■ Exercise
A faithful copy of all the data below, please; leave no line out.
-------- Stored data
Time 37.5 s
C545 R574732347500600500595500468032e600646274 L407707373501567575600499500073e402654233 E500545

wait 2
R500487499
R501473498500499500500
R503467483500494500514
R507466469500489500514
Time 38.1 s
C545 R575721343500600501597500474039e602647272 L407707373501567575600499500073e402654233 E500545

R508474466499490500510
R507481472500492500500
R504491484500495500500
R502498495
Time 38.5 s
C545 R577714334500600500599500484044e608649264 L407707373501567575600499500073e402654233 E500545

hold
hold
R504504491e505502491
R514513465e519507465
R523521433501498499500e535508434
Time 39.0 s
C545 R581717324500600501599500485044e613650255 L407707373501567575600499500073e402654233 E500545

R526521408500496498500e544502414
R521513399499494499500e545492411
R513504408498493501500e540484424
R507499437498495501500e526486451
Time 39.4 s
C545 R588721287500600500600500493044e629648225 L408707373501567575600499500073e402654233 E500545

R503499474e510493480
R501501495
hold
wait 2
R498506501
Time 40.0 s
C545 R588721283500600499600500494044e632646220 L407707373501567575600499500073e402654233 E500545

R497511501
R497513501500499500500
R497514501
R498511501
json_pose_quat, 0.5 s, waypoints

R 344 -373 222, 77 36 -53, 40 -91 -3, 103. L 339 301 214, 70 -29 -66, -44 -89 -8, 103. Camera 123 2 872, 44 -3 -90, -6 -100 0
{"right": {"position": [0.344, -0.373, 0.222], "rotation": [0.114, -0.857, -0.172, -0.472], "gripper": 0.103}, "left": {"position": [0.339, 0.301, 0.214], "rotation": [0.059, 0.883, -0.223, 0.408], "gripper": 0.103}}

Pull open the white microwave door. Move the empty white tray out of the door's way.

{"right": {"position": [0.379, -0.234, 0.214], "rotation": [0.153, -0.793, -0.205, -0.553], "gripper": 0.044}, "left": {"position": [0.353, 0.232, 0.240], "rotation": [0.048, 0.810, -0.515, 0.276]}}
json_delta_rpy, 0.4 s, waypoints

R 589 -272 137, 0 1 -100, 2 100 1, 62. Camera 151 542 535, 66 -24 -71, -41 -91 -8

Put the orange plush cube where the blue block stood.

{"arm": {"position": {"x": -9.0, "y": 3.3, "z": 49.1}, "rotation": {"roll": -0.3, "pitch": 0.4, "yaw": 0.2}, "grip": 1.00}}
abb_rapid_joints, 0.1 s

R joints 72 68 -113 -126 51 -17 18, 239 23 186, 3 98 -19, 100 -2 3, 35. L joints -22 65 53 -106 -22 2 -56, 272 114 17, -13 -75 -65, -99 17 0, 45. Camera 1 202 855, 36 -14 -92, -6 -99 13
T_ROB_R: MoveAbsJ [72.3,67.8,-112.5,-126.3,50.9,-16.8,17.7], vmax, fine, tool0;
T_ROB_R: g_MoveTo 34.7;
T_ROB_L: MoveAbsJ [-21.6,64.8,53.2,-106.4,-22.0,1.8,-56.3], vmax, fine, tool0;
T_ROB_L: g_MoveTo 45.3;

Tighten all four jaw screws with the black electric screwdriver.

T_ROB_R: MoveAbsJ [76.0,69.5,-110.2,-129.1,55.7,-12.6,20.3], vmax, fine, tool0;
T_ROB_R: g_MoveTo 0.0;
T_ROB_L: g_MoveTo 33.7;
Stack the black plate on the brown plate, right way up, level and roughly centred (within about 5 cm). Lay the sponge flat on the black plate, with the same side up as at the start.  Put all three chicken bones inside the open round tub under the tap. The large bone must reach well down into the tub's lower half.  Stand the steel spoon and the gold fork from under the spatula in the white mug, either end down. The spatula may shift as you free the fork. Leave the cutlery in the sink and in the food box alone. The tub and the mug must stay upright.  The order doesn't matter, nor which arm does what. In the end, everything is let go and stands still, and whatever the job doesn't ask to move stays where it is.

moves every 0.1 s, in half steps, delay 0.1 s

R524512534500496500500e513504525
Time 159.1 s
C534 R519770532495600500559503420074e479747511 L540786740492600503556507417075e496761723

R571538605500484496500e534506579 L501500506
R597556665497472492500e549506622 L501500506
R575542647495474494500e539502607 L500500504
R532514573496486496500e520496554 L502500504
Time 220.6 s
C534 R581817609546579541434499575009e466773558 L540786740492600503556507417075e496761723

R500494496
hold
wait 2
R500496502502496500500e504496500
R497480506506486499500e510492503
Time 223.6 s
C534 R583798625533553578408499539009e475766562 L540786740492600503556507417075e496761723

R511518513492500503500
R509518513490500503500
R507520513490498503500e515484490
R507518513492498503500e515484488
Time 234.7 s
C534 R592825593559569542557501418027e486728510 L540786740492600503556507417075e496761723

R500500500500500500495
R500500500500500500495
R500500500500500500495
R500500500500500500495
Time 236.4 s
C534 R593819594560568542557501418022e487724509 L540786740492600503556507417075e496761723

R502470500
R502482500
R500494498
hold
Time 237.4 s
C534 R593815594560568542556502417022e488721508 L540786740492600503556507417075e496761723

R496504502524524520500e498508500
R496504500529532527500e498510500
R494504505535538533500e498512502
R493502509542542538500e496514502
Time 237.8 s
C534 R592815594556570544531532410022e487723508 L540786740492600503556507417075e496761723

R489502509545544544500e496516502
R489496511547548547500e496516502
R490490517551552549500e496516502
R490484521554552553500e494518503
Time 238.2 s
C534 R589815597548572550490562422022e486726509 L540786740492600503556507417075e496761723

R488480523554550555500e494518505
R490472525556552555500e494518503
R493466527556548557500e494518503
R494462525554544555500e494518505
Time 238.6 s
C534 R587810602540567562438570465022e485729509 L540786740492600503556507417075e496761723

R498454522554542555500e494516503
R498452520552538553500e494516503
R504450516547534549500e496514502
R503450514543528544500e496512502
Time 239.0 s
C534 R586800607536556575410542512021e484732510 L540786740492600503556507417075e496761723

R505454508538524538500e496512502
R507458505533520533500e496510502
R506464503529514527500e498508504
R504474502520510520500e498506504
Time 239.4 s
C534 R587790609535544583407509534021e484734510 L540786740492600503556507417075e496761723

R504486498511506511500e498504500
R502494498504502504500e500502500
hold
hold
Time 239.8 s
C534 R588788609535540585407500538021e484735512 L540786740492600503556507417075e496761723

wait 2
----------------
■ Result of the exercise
Time 37.5 s
C545 R574732347500600500595500468032e600646274 L407707373501567575600499500073e402654233 E500545

wait 2
R500487499
R501473498500499500500
R503467483500494500514
R507466469500489500514
Time 38.1 s
C545 R575721343500600501597500474039e602647272 L407707373501567575600499500073e402654233 E500545

R508474466499490500510
R507481472500492500500
R504491484500495500500
R502498495
Time 38.5 s
C545 R577714334500600500599500484044e608649264 L407707373501567575600499500073e402654233 E500545

hold
hold
R504504491e505502491
R514513465e519507465
R523521433501498499500e535508434
Time 39.0 s
C545 R581717324500600501599500485044e613650255 L407707373501567575600499500073e402654233 E500545

R526521408500496498500e544502414
R521513399499494499500e545492411
R513504408498493501500e540484424
R507499437498495501500e526486451
Time 39.4 s
C545 R588721287500600500600500493044e629648225 L408707373501567575600499500073e402654233 E500545

R503499474e510493480
R501501495
hold
wait 2
R498506501
Time 40.0 s
C545 R588721283500600499600500494044e632646220 L407707373501567575600499500073e402654233 E500545

R497511501
R497513501500499500500
R497514501
R498511501
json_pose_quat, 0.5 s, waypoints

R 344 -373 222, 77 36 -53, 40 -91 -3, 103. L 339 301 214, 70 -29 -66, -44 -89 -8, 103. Camera 123 2 872, 44 -3 -90, -6 -100 0
{"right": {"position": [0.344, -0.373, 0.222], "rotation": [0.114, -0.857, -0.172, -0.472], "gripper": 0.103}, "left": {"position": [0.339, 0.301, 0.214], "rotation": [0.059, 0.883, -0.223, 0.408], "gripper": 0.103}}

Pull open the white microwave door. Move the empty white tray out of the door's way.

{"right": {"position": [0.379, -0.234, 0.214], "rotation": [0.153, -0.793, -0.205, -0.553], "gripper": 0.044}, "left": {"position": [0.353, 0.232, 0.240], "rotation": [0.048, 0.810, -0.515, 0.276]}}
json_delta_rpy, 0.4 s, waypoints

R 589 -272 137, 0 1 -100, 2 100 1, 62. Camera 151 542 535, 66 -24 -71, -41 -91 -8

Put the orange plush cube where the blue block stood.

{"arm": {"position": {"x": -9.0, "y": 3.3, "z": 49.1}, "rotation": {"roll": -0.3, "pitch": 0.4, "yaw": 0.2}, "grip": 1.00}}
abb_rapid_joints, 0.1 s

R joints 72 68 -113 -126 51 -17 18, 239 23 186, 3 98 -19, 100 -2 3, 35. L joints -22 65 53 -106 -22 2 -56, 272 114 17, -13 -75 -65, -99 17 0, 45. Camera 1 202 855, 36 -14 -92, -6 -99 13
T_ROB_R: MoveAbsJ [72.3,67.8,-112.5,-126.3,50.9,-16.8,17.7], vmax, fine, tool0;
T_ROB_R: g_MoveTo 34.7;
T_ROB_L: MoveAbsJ [-21.6,64.8,53.2,-106.4,-22.0,1.8,-56.3], vmax, fine, tool0;
T_ROB_L: g_MoveTo 45.3;

Tighten all four jaw screws with the black electric screwdriver.

T_ROB_R: MoveAbsJ [76.0,69.5,-110.2,-129.1,55.7,-12.6,20.3], vmax, fine, tool0;
T_ROB_R: g_MoveTo 0.0;
T_ROB_L: g_MoveTo 33.7;
Stack the black plate on the brown plate, right way up, level and roughly centred (within about 5 cm). Lay the sponge flat on the black plate, with the same side up as at the start.  Put all three chicken bones inside the open round tub under the tap. The large bone must reach well down into the tub's lower half.  Stand the steel spoon and the gold fork from under the spatula in the white mug, either end down. The spatula may shift as you free the fork. Leave the cutlery in the sink and in the food box alone. The tub and the mug must stay upright.  The order doesn't matter, nor which arm does what. In the end, everything is let go and stands still, and whatever the job doesn't ask to move stays where it is.

moves every 0.1 s, in half steps, delay 0.1 s

R524512534500496500500e513504525
Time 159.1 s
C534 R519770532495600500559503420074e479747511 L540786740492600503556507417075e496761723

R571538605500484496500e534506579 L501500506
R597556665497472492500e549506622 L501500506
R575542647495474494500e539502607 L500500504
R532514573496486496500e520496554 L502500504
Time 220.6 s
C534 R581817609546579541434499575009e466773558 L540786740492600503556507417075e496761723

R500494496
hold
wait 2
R500496502502496500500e504496500
R497480506506486499500e510492503
Time 223.6 s
C534 R583798625533553578408499539009e475766562 L540786740492600503556507417075e496761723

R511518513492500503500
R509518513490500503500
R507520513490498503500e515484490
R507518513492498503500e515484488
Time 234.7 s
C534 R592825593559569542557501418027e486728510 L540786740492600503556507417075e496761723

R500500500500500500495
R500500500500500500495
R500500500500500500495
R500500500500500500495
Time 236.4 s
C534 R593819594560568542557501418022e487724509 L540786740492600503556507417075e496761723

R502470500
R502482500
R500494498
hold
Time 237.4 s
C534 R593815594560568542556502417022e488721508 L540786740492600503556507417075e496761723

R496504502524524520500e498508500
R496504500529532527500e498510500
R494504505535538533500e498512502
R493502509542542538500e496514502
Time 237.8 s
C534 R592815594556570544531532410022e487723508 L540786740492600503556507417075e496761723

R489502509545544544500e496516502
R489496511547548547500e496516502
R490490517551552549500e496516502
R490484521554552553500e494518503
Time 238.2 s
C534 R589815597548572550490562422022e486726509 L540786740492600503556507417075e496761723

R488480523554550555500e494518505
R490472525556552555500e494518503
R493466527556548557500e494518503
R494462525554544555500e494518505
Time 238.6 s
C534 R587810602540567562438570465022e485729509 L540786740492600503556507417075e496761723

R498454522554542555500e494516503
R498452520552538553500e494516503
R504450516547534549500e496514502
R503450514543528544500e496512502
Time 239.0 s
C534 R586800607536556575410542512021e484732510 L540786740492600503556507417075e496761723

R505454508538524538500e496512502
R507458505533520533500e496510502
R506464503529514527500e498508504
R504474502520510520500e498506504
Time 239.4 s
C534 R587790609535544583407509534021e484734510 L540786740492600503556507417075e496761723

R504486498511506511500e498504500
R502494498504502504500e500502500
hold
hold
Time 239.8 s
C534 R588788609535540585407500538021e484735512 L540786740492600503556507417075e496761723

wait 2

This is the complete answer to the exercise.